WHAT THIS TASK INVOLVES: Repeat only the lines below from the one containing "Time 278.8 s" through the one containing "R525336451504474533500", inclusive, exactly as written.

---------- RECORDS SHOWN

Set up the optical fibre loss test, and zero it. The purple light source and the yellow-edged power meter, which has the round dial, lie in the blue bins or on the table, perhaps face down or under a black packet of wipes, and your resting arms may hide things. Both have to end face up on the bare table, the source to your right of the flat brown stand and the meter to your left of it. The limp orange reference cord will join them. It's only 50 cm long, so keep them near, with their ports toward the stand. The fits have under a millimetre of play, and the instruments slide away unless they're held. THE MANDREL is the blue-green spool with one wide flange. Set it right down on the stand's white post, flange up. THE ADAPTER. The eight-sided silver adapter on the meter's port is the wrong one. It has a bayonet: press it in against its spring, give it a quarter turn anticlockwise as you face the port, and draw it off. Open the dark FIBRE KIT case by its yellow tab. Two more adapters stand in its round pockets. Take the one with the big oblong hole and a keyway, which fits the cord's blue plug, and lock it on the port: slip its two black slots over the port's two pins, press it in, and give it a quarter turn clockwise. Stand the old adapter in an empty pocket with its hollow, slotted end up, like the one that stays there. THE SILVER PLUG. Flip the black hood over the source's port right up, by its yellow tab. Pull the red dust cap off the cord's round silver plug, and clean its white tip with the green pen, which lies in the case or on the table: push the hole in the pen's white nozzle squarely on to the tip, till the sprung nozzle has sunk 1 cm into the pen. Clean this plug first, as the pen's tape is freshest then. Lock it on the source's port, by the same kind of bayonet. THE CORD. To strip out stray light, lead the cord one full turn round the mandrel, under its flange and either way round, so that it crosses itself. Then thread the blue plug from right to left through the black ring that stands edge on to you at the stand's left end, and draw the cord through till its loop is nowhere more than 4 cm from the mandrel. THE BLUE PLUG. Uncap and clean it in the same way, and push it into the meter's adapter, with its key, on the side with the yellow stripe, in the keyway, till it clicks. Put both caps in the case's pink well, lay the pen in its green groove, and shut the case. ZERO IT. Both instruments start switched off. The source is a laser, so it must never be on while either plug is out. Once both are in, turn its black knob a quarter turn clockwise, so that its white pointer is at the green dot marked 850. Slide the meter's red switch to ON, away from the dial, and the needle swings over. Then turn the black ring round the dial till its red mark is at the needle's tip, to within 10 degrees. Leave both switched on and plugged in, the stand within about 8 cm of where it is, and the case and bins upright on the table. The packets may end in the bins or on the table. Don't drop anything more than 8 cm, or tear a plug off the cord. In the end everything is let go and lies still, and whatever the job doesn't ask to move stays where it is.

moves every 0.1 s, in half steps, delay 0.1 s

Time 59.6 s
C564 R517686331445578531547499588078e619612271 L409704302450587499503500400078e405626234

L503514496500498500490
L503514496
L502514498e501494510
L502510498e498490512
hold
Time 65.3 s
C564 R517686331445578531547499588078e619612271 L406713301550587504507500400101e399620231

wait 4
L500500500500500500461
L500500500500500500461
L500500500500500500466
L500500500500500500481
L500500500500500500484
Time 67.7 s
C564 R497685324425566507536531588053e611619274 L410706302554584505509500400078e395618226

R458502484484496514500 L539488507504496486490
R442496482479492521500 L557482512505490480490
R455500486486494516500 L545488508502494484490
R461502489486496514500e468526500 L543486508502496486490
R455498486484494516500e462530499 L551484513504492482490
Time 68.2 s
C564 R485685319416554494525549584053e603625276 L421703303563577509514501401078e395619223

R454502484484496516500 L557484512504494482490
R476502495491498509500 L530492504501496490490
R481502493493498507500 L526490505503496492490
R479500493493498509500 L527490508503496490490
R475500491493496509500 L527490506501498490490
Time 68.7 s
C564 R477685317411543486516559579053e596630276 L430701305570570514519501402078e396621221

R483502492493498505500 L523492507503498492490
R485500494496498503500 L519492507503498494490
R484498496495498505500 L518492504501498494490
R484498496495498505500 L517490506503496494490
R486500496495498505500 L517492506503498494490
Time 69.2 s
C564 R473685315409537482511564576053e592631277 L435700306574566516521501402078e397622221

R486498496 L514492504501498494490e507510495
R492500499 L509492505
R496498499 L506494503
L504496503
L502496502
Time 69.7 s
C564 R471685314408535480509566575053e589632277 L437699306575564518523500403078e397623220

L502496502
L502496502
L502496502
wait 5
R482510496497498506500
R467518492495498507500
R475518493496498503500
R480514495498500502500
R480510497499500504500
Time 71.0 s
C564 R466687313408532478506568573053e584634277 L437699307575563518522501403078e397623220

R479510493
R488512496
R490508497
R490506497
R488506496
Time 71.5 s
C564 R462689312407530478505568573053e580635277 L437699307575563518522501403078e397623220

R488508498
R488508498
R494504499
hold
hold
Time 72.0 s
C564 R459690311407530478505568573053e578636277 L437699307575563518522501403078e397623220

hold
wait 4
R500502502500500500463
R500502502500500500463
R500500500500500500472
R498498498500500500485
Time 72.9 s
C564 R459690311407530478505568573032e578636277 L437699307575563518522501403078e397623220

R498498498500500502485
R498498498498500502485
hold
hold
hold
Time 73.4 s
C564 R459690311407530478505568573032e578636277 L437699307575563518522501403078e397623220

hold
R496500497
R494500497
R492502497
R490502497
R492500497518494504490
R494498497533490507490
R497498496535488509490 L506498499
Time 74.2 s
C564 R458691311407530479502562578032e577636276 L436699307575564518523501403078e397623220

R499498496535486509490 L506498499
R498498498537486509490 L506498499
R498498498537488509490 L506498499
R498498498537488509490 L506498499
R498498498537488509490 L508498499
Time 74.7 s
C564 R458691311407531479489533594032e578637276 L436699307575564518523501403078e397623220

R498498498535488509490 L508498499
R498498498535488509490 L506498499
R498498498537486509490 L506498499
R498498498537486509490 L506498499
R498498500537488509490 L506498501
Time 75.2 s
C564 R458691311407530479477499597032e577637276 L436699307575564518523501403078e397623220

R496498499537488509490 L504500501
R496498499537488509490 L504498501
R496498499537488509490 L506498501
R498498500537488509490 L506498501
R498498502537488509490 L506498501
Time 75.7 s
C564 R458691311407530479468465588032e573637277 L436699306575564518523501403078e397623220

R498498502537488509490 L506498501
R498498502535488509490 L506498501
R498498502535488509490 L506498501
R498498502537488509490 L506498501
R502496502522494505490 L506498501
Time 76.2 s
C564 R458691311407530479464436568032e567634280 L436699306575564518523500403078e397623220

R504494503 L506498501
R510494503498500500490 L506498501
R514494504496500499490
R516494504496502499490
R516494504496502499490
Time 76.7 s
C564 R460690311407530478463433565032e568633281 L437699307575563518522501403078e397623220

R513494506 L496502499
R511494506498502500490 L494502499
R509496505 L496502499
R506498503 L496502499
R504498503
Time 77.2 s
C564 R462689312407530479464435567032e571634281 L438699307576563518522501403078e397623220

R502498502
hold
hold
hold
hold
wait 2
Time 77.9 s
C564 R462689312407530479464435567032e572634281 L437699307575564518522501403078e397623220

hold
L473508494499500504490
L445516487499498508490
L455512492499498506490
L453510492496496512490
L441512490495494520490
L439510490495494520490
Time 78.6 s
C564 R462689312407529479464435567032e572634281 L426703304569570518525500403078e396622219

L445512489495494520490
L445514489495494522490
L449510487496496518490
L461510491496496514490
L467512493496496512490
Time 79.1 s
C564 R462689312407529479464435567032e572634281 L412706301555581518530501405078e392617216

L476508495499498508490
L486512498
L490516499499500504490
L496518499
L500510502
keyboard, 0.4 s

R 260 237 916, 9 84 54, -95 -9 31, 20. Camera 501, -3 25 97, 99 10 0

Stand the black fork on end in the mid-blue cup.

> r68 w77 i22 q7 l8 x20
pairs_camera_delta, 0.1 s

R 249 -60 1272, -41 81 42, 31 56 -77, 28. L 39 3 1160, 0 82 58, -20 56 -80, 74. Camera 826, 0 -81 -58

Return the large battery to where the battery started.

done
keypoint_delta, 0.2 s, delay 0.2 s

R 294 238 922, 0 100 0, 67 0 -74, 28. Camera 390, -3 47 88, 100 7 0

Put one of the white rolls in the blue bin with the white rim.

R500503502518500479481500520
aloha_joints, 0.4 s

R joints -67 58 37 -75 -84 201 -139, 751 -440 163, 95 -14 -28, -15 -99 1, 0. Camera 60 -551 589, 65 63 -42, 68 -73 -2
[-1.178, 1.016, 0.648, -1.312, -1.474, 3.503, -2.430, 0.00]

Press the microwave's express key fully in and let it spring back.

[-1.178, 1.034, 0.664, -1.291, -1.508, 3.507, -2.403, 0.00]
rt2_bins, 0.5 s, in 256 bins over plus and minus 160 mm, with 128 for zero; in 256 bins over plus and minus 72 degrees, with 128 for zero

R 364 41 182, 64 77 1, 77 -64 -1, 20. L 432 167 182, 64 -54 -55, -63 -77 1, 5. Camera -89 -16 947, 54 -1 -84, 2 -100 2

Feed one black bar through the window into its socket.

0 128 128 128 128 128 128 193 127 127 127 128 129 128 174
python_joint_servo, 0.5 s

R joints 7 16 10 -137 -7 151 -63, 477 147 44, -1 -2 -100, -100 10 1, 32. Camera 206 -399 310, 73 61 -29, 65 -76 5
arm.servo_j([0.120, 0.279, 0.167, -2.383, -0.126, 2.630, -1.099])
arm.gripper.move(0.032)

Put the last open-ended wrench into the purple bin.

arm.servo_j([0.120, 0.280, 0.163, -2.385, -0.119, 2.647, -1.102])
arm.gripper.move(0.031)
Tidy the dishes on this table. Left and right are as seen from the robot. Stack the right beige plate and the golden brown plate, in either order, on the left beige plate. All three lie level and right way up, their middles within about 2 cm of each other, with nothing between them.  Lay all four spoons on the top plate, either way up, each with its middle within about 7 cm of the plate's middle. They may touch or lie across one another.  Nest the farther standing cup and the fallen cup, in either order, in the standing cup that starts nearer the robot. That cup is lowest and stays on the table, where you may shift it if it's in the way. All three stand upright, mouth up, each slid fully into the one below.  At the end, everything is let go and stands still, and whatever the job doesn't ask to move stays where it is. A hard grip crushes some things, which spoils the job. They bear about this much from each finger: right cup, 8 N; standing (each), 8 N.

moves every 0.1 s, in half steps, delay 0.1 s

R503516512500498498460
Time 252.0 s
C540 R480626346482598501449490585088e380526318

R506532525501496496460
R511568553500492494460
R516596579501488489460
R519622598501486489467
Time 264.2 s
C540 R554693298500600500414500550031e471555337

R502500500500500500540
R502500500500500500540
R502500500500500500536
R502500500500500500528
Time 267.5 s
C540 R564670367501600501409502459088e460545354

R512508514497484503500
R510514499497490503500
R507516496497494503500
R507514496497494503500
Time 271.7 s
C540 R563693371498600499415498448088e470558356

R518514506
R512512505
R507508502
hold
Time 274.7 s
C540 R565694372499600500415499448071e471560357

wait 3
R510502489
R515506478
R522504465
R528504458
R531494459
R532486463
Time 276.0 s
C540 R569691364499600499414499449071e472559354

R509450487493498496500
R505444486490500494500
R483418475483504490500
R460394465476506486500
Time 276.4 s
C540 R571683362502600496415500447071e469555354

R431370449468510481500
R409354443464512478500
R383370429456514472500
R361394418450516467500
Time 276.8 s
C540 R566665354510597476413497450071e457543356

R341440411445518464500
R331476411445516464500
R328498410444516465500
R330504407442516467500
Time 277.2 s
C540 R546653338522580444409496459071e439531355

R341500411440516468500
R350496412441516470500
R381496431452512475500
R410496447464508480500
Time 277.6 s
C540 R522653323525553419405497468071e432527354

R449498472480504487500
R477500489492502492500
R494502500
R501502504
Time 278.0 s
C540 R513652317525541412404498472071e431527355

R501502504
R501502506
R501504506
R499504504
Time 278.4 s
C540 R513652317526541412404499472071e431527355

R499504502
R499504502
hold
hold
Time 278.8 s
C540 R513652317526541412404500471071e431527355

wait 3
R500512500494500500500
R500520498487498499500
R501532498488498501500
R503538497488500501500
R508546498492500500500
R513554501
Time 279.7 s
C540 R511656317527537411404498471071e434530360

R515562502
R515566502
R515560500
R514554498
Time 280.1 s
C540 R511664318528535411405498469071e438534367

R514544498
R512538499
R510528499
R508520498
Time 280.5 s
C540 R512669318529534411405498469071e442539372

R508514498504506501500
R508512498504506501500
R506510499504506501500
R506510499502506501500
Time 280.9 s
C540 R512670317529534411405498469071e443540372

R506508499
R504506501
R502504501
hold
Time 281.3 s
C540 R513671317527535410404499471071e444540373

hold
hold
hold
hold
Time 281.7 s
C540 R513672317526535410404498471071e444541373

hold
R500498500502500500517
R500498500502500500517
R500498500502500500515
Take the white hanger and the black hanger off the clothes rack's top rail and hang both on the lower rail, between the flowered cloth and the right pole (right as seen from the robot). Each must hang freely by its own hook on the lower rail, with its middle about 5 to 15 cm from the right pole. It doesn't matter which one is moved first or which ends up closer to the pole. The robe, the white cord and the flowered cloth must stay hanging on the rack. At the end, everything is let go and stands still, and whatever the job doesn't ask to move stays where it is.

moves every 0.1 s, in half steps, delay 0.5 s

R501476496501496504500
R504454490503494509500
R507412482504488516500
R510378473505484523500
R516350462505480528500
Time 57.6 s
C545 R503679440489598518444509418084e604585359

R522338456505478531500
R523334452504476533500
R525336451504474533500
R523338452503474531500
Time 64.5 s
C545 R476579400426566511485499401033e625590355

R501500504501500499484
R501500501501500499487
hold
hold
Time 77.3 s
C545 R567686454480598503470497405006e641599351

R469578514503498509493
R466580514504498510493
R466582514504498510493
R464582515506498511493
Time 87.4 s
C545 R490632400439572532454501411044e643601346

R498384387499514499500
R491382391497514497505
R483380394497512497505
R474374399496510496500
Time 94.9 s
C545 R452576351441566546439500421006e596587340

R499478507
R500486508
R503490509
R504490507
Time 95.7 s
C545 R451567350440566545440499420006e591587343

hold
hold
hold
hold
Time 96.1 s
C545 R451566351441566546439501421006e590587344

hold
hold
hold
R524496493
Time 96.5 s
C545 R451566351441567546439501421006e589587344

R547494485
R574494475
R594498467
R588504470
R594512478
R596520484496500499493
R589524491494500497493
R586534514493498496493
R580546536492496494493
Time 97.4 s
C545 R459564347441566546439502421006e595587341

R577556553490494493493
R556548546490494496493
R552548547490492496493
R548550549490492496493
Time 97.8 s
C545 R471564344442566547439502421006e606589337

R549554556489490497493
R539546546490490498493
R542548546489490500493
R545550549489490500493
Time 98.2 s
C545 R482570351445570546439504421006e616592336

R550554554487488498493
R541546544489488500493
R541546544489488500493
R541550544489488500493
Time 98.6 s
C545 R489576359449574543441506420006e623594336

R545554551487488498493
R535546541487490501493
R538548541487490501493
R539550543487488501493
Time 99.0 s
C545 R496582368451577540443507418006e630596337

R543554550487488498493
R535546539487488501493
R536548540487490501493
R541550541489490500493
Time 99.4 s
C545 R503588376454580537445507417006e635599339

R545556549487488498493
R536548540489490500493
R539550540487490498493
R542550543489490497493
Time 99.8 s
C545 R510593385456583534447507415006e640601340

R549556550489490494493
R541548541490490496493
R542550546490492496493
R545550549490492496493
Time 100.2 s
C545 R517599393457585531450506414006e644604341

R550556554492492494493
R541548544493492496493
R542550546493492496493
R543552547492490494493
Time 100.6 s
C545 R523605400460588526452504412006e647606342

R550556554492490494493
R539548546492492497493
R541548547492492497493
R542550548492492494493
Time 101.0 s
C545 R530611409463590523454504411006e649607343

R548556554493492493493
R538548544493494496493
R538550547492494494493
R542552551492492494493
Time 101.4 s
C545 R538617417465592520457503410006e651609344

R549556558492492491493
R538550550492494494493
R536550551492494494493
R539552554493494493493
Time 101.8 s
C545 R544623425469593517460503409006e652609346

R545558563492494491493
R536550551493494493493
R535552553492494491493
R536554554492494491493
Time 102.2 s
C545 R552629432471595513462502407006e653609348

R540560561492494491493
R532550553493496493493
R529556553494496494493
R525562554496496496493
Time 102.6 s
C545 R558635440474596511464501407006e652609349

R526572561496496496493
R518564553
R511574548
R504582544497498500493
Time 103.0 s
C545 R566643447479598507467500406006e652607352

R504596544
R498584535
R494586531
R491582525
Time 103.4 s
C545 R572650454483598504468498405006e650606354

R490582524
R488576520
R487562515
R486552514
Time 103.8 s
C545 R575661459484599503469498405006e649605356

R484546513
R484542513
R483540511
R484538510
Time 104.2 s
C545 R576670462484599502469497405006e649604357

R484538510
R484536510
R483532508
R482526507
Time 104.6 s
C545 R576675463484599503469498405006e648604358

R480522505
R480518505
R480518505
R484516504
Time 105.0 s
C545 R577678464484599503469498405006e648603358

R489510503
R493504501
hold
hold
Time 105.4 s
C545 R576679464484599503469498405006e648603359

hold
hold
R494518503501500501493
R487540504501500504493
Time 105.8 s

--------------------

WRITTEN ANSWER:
Time 278.8 s
C540 R513652317526541412404500471071e431527355

wait 3
R500512500494500500500
R500520498487498499500
R501532498488498501500
R503538497488500501500
R508546498492500500500
R513554501
Time 279.7 s
C540 R511656317527537411404498471071e434530360

R515562502
R515566502
R515560500
R514554498
Time 280.1 s
C540 R511664318528535411405498469071e438534367

R514544498
R512538499
R510528499
R508520498
Time 280.5 s
C540 R512669318529534411405498469071e442539372

R508514498504506501500
R508512498504506501500
R506510499504506501500
R506510499502506501500
Time 280.9 s
C540 R512670317529534411405498469071e443540372

R506508499
R504506501
R502504501
hold
Time 281.3 s
C540 R513671317527535410404499471071e444540373

hold
hold
hold
hold
Time 281.7 s
C540 R513672317526535410404498471071e444541373

hold
R500498500502500500517
R500498500502500500517
R500498500502500500515
Take the white hanger and the black hanger off the clothes rack's top rail and hang both on the lower rail, between the flowered cloth and the right pole (right as seen from the robot). Each must hang freely by its own hook on the lower rail, with its middle about 5 to 15 cm from the right pole. It doesn't matter which one is moved first or which ends up closer to the pole. The robe, the white cord and the flowered cloth must stay hanging on the rack. At the end, everything is let go and stands still, and whatever the job doesn't ask to move stays where it is.

moves every 0.1 s, in half steps, delay 0.5 s

R501476496501496504500
R504454490503494509500
R507412482504488516500
R510378473505484523500
R516350462505480528500
Time 57.6 s
C545 R503679440489598518444509418084e604585359

R522338456505478531500
R523334452504476533500
R525336451504474533500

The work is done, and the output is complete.